Fra le opere contemporanee che costellano il percorso espositivo: le sculture Bottari di Kimsooja (Taegu, Corea, 1957), fagotti realizzati con copriletti usati e riempiti di biancheria e vestiti appartenuti ad altre persone. Il termine “Bottari”, in Corea e in altri paesi asiatici, indica il fagotto utilizzato per imballare effetti personali durante trasporti improvvisati e migrazioni, In questo senso, i Bottari di Kimsooja racchiudono storie di corpi, presenze, assenze. Temi come il rapporto tra identità e nomadismo, con particolare attenzione all’idea di ibridismo culturale e linguistico, sono anche al centro del video A Needle Woman di Kimsooja, proiettato in mostra.

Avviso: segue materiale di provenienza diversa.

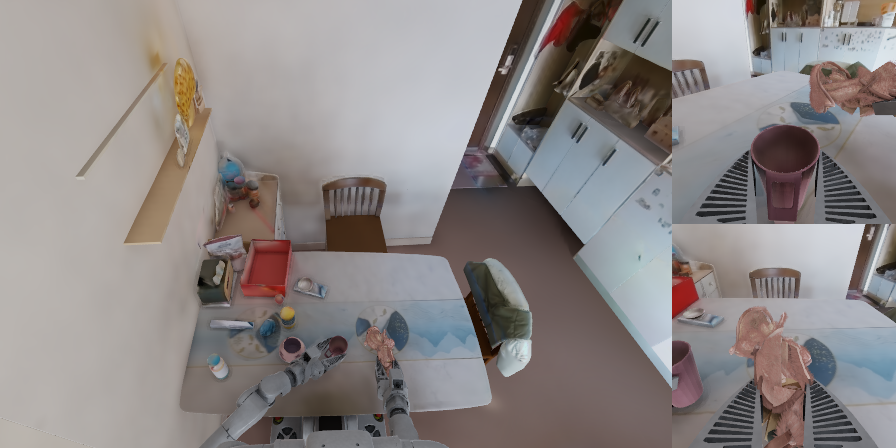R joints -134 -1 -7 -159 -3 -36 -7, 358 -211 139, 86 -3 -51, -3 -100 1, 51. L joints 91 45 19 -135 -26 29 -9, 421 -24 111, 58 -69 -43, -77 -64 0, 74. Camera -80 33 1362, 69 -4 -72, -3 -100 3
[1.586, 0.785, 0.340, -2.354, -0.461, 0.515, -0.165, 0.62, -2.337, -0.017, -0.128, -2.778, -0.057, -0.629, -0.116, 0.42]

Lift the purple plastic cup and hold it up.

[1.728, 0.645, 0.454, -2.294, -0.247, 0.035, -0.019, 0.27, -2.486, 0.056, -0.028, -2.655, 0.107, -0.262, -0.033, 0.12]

Infine, la storia giapponese può diventare anche materia di speculazione fantastica, come dimostra il video Kishi the Vampire di Royce Ng (Hong Kong, 1983), storia del primo ministro Kishi Nobusuke riletta in forma di racconto di vampiri. Un’opera a cui fa eco il film Tungus, 通古斯 dell’artista cinese Wang Tuo (Changchun, China, 1984), che indaga gli stessi temi intrecciando fatti storici, finzione e mitologia.
A giugno 2025, la mostra sarà arricchita dal catalogo in lingua italiana e inglese edito da Silvana Editoriale, con saggi critici inediti e un ampio apparato iconografico. Grazie alla collaborazione con l’Istituto dei Sordi di Torino, tutti i contenuti della mostra sono disponibili in LIS.

Evolving Soundscapes, il programma musicale e performativo
La mostra è arricchita dal programma musicale e performativo Evolving Soundscapes, a cura di Chiara Lee e Freddie Murphy, concepito come un’estensione performativa della mostra.
Il public program ha preso il via ieri sera, 11 aprile, in occasione dell’inaugurazione della mostra, con la musica della percussionista giapponese Tsubasa Hori, che combina taiko tradizionale e musica sperimentale contemporanea.
Venerdì 9 maggio 2025 (ore 18:30) sale sul palco la violoncellista, compositrice e performer MIZU, che sfida i confini tra teatro, concerto e performance. Uscita recentemente con il suo ultimo album Forest Scenes, HIZU combina suoni registrati con manipolazioni elettroniche e produzione sperimentale, esplorando la propria identità musicale e di donna trans.

Infine, martedì 1 luglio 2025 (ore 18:30), il sound artist fujilllllllllllta indaga i suoni inesplorati di fenomeni naturali come aria e suoni minimali, ispirandosi alla musica classica giapponese (gagaku).
La partecipazione agli eventi del public program è inclusa nel biglietto di ingresso alla mostra. In occasione delle performance, la mostra chiuderà alle ore 19:30.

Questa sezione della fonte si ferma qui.